Messaggio  andrisano il Mer Ott 05, 2011 6:15 pm

Massimein ha scritto:
udveit ha scritto:
C'è anche da dire che stamattina ho letto che quel maglificio neanche all'INPS risultava e che le operaie lavoravano a "nero", quindi poverette venivano sfruttate altro che dire:" ma stiamo sicure qua a lavorare?"

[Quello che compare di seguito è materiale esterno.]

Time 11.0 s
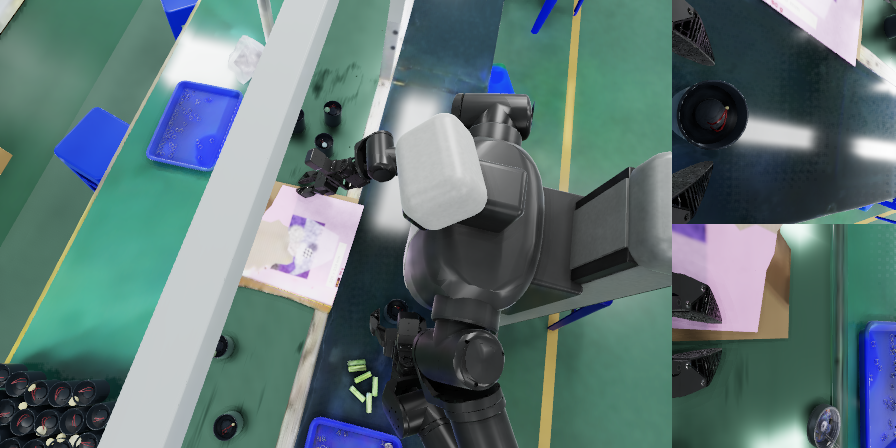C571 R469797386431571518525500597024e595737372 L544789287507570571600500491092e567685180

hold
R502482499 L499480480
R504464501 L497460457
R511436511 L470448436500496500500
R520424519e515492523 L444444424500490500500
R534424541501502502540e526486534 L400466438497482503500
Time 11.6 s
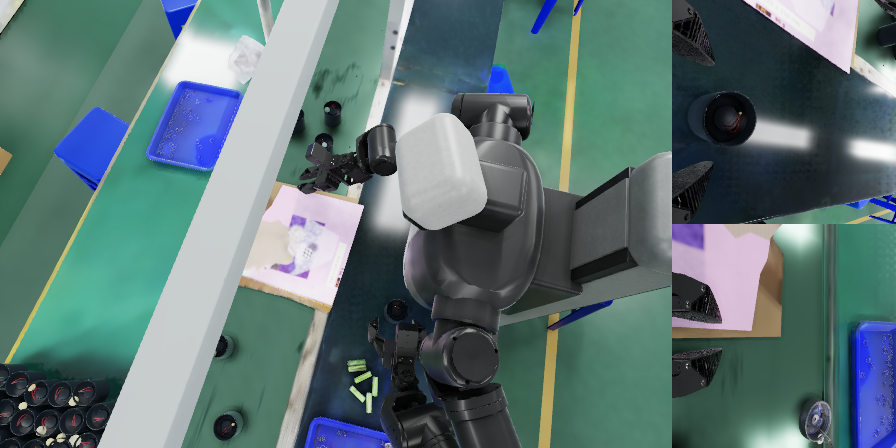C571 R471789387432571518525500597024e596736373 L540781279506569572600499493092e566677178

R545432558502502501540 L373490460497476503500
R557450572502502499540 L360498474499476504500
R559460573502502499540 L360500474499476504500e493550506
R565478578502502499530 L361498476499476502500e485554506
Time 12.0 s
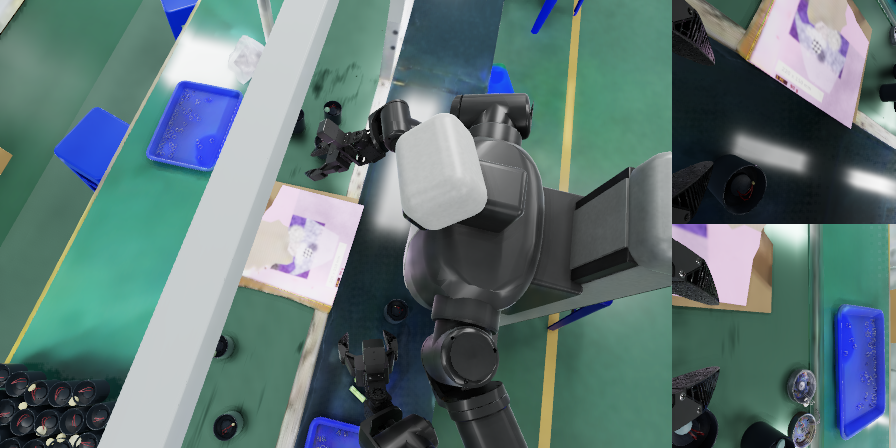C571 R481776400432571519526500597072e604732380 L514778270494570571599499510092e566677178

Questo è un discorso a parte. Quelle poverette erano consapevoli ed avevano accettato di lavorare a nero , purtroppo questa è una piaga della nostra zona soprattutto nel settore tessile.


Non sono d'accordo! questo è un ricatto sociale vero e proprio....sai quando sento i discorsi sulla tessera del tifoso come privazione di libertà, questione di principio, ecc. ecc... penso che sono solo cazzate.

La verità è che la questione della tessera è l'ultima ruota del carro...e nn capisco come si fa a non capire che il lavoro nero senza condizioni di sicurezza, assistenziali e previdenziali SONO LA VERA PRIVAZIONE DI LIBERTA'!!!! IL RESTO VIENE DOPO!

Non capisco come facciamo a non ribellarci a questa società che nella quotidianetà ci vuole schiavi e non solo la domenica! ad andria c'è un sacco di disoccupazione, di sfruttamento, di criminalità...e tutto viene accettato...ebbene IO è QUESTO CHE NON ACCETTERò MAI!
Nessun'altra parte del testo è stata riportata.